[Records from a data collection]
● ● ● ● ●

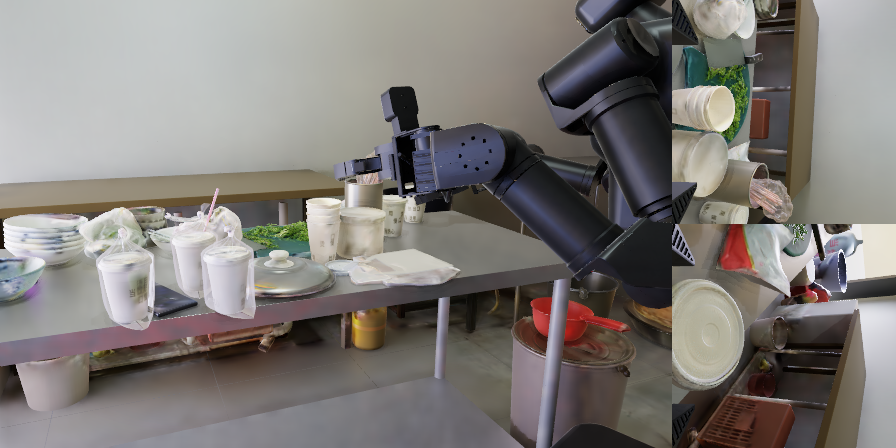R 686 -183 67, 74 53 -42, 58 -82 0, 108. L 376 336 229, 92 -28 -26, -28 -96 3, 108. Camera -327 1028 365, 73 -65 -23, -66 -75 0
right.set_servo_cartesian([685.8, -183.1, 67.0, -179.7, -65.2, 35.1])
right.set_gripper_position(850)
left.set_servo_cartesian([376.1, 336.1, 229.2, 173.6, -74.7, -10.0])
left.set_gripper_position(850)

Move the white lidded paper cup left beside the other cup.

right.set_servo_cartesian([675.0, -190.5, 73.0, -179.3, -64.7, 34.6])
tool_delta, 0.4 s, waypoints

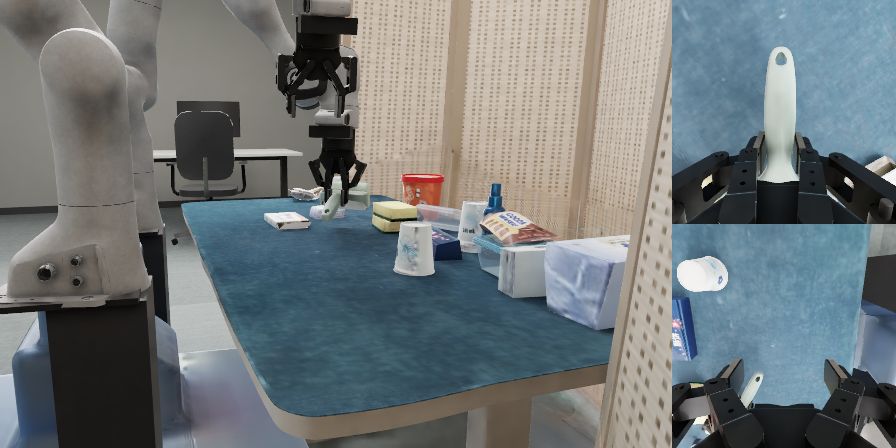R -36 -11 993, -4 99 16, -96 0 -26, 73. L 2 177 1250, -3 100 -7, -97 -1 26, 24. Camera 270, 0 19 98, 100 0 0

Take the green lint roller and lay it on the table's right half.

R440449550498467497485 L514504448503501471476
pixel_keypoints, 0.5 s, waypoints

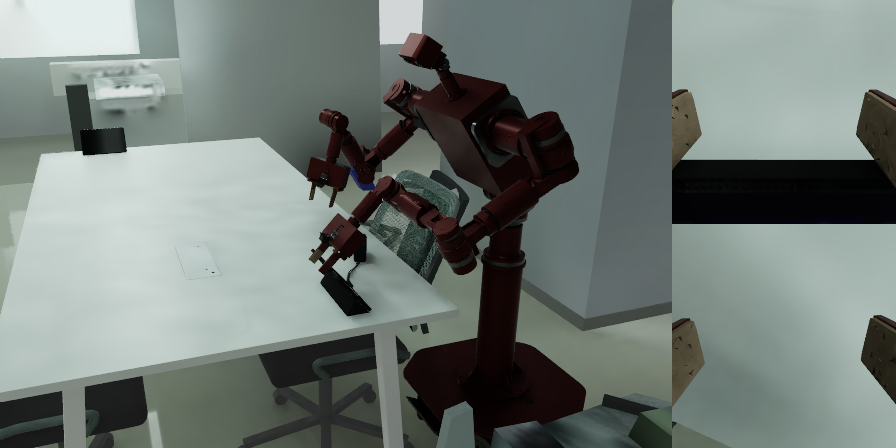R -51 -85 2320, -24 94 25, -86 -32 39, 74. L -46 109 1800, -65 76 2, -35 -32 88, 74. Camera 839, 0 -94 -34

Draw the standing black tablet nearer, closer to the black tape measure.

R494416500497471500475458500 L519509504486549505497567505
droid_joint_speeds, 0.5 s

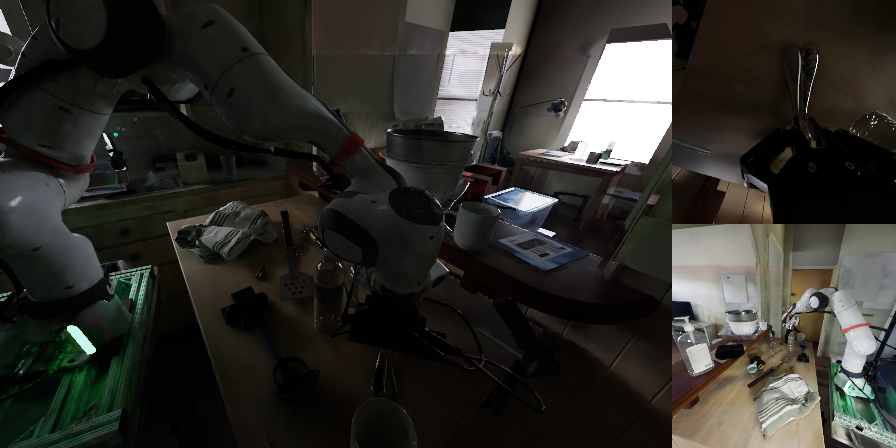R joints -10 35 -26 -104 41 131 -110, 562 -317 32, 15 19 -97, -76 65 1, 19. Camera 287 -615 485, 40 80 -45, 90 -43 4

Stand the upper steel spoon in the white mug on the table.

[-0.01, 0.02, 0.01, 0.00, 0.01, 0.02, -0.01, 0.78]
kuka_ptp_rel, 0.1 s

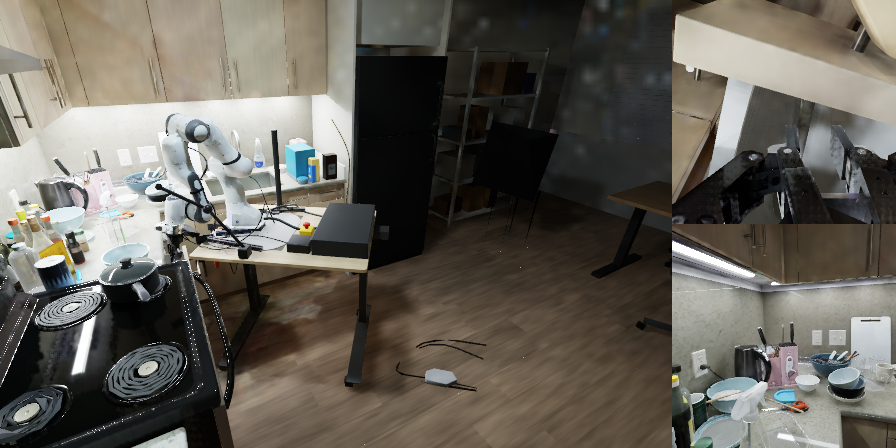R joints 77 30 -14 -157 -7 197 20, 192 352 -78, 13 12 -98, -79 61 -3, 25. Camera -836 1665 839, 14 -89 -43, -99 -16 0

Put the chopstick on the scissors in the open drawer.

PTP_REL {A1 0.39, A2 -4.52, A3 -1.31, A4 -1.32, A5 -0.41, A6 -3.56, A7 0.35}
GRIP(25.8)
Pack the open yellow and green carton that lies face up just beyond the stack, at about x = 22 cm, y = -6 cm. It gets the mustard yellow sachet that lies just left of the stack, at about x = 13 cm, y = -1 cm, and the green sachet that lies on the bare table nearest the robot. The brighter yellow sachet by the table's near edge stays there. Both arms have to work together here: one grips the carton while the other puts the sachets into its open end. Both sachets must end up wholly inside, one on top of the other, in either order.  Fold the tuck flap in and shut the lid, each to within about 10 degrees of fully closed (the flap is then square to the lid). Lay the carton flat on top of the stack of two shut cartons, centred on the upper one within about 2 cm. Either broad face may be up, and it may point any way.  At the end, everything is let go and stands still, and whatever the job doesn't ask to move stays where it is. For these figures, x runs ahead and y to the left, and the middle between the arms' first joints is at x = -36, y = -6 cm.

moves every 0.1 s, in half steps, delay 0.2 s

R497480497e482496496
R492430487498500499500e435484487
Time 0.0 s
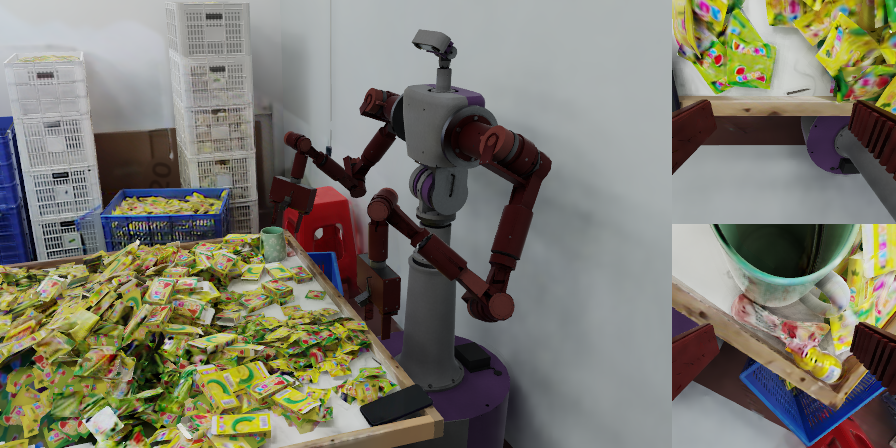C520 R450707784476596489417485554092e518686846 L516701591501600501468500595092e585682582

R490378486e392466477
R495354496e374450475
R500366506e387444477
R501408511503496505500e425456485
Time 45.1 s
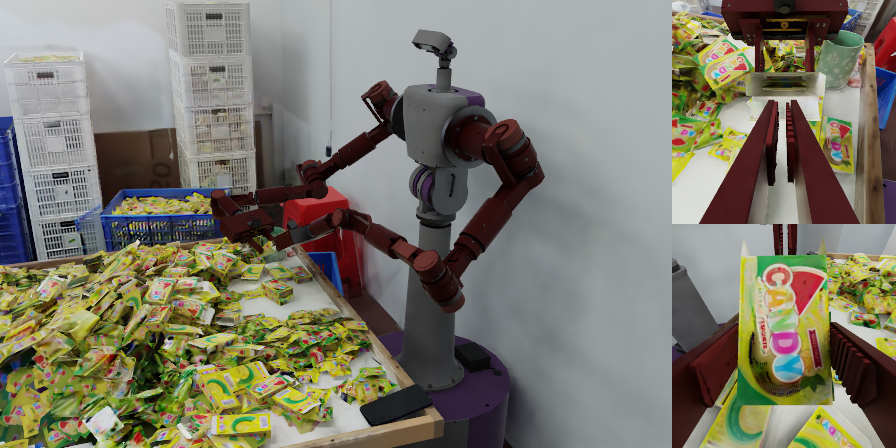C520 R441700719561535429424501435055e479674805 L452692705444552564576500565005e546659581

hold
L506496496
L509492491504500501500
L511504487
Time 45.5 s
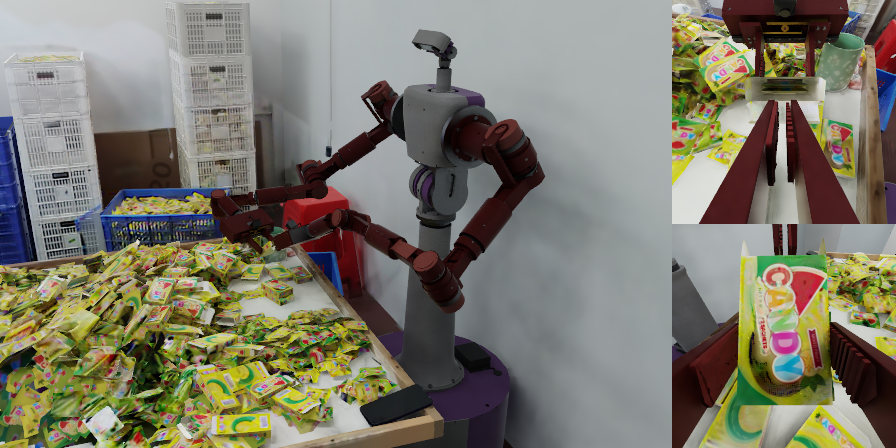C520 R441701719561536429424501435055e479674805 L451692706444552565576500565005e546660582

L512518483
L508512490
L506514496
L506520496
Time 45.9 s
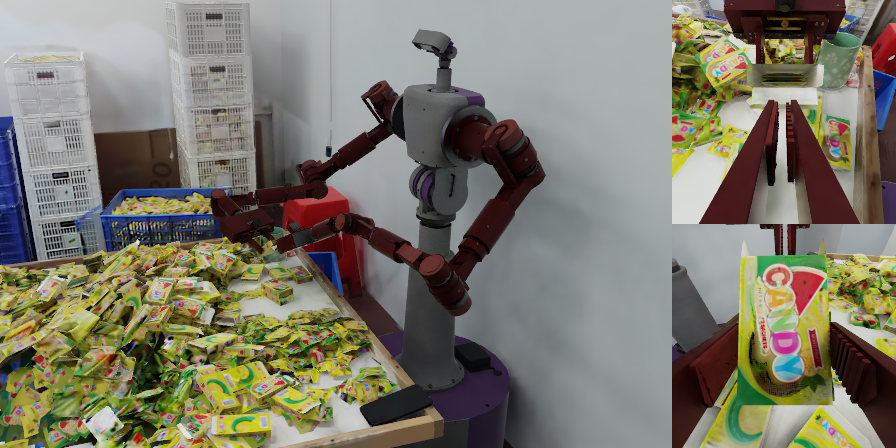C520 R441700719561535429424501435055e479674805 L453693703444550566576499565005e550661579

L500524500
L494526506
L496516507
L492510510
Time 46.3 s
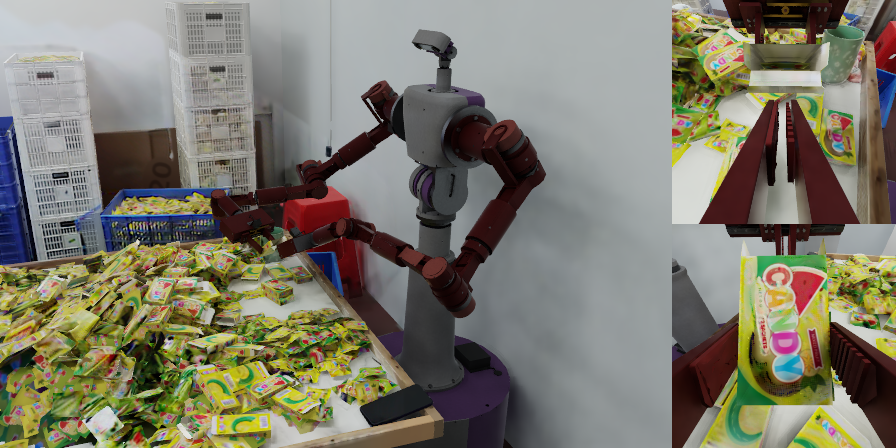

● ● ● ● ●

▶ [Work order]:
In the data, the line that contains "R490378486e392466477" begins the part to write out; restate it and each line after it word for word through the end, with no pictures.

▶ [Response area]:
R490378486e392466477
R495354496e374450475
R500366506e387444477
R501408511503496505500e425456485
Time 45.1 s
C520 R441700719561535429424501435055e479674805 L452692705444552564576500565005e546659581

hold
L506496496
L509492491504500501500
L511504487
Time 45.5 s
C520 R441701719561536429424501435055e479674805 L451692706444552565576500565005e546660582

L512518483
L508512490
L506514496
L506520496
Time 45.9 s
C520 R441700719561535429424501435055e479674805 L453693703444550566576499565005e550661579

L500524500
L494526506
L496516507
L492510510
Time 46.3 s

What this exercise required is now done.